China’s slowdown really hit home last month, with Singapore’s shipments to the country taking the biggest hammering in seven years.
Non-oil domestic exports (Nodx) to China plunged 25.2 per cent last month over January last year, in the wake of falling demand and a shift towards domestic production on the mainland.
The dismal numbers on China were the low point of a bleak picture last month, with overall Nodx down 9.9 per cent year on year.
This was worse than the market forecast of a 7.6 per cent decline and a sharp fall from last December’s 7.2 per cent contraction, according to data from trade agency International Enterprise Singapore yesterday.
Nodx to all of Singapore’s top 10 markets except the European Union and Malaysia fell last month.
QUICK TURNAROUND POSSIBLE
This downturn is cyclical. Over the years, the economic cycles have become shorter, and the turnaround could be faster than we imagine.
MR DOUGLAS FOO, president of the Singapore Manufacturing Federation.
China led the decline, while shipments to Taiwan plunged 26.5 per cent and those to South Korea were down 14.8 per cent.
“The impact from the slowdown in China could be more broad- based than what many had expected,” said DBS economist Irvin Seah, noting that China is the largest import partner for Singapore, South Korea and Taiwan.
“When China sneezes, the whole world catches a cold. But Singapore will probably catch it worse than others because of its small, open economy,” he said.
As if to underscore the plight of the export sector yesterday, Changi Airport Group unveiled $14 million in cost relief for its cargo partners as “feeble world trade and a slowdown in China’s economy” have dampened shipments.
Last month’s weak exports raise the risk of the Singapore economy tipping into recession, economists said. Not only have exports to China slowed to a pace not seen since the last recession, but bleak data over the past few weeks is also already giving some economists a sense of deja vu.
“Manufacturing is contracting at a rate we last saw during the last financial crisis. Jobs growth is contracting at the same rate. Services were resilient last year, but now there are signs that services are starting to buckle,” said Bank of America Merrill Lynch economist Chua Hak Bin, citing the recurring job cuts in the financial service sector.
Meanwhile, loan growth contracted 1.2 per cent last December, the weakest pace since March 2000, said Mr Seah.
Some economists are tipping that the Monetary Authority of Singapore (MAS) may let the Singapore dollar ease slightly at its April meeting as pressure mounts for the central bank to provide some cushion to the economy.
But Dr Chua expects the MAS to stand pat and wait for a clearer picture to emerge.
“Confirmation will come in July or August when the data is out. The MAS tends to be more reactive than pre-emptive, unless the data turns out very ugly in the coming months,” he said.

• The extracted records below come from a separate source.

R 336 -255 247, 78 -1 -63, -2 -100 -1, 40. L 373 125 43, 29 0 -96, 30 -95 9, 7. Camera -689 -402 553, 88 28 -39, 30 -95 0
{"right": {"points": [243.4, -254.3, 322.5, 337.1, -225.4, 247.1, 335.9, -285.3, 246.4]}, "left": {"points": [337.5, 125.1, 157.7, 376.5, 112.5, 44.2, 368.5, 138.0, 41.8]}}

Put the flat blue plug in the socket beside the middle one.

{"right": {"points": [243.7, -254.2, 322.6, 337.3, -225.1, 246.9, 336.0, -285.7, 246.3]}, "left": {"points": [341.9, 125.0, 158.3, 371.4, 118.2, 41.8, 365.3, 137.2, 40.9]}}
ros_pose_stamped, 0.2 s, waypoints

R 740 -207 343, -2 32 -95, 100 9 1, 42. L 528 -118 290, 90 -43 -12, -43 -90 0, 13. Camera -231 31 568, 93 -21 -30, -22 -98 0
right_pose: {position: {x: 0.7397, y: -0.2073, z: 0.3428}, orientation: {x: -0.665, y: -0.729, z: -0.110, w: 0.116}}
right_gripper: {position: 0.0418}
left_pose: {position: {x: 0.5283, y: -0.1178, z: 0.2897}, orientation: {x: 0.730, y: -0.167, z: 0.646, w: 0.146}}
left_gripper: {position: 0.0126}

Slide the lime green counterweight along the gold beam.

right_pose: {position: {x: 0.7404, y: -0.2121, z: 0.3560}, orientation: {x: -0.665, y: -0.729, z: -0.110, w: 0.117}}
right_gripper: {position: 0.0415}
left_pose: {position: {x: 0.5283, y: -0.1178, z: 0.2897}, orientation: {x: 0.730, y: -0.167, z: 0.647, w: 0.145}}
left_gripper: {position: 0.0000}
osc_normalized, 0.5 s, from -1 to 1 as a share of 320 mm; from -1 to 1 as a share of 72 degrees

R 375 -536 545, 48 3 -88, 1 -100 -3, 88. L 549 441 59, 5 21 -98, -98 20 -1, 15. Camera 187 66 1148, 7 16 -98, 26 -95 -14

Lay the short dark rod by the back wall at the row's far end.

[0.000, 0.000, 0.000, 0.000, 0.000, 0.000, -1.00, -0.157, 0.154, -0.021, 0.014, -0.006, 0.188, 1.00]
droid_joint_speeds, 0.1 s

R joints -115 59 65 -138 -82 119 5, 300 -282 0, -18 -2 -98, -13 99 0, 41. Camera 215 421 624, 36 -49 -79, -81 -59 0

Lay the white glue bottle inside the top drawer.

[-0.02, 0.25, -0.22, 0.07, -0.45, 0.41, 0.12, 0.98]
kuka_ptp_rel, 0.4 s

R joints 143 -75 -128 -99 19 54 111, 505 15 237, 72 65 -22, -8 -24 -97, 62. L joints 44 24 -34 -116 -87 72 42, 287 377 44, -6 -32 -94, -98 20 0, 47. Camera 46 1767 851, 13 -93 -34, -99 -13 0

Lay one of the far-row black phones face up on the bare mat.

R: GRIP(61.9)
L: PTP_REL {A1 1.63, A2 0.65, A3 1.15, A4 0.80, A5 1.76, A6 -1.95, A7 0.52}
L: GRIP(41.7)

Mr Seah said the MAS tends to be more accommodative only when the economy is already in recession. “We’re inching closer and closer to the edge, but we haven’t fallen off yet.”

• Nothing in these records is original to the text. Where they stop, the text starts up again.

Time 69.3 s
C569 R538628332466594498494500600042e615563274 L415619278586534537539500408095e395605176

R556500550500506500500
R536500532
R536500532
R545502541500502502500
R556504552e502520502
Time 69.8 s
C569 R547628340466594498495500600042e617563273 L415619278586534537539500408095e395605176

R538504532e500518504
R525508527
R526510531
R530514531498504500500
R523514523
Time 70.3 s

Firms have been feeling the crunch for months now.
“Since last year, the tempo has been slowing down. Overall, it is not something unexpected,” said Singapore Manufacturing Federation president Douglas Foo.
But he was upbeat, calling this an “apt time” for bosses to do some business-model innovation and ready themselves for the upswing.
“This downturn is cyclical. Over the years, the economic cycles have become shorter, and the turnaround could be faster than we imagine,” he said.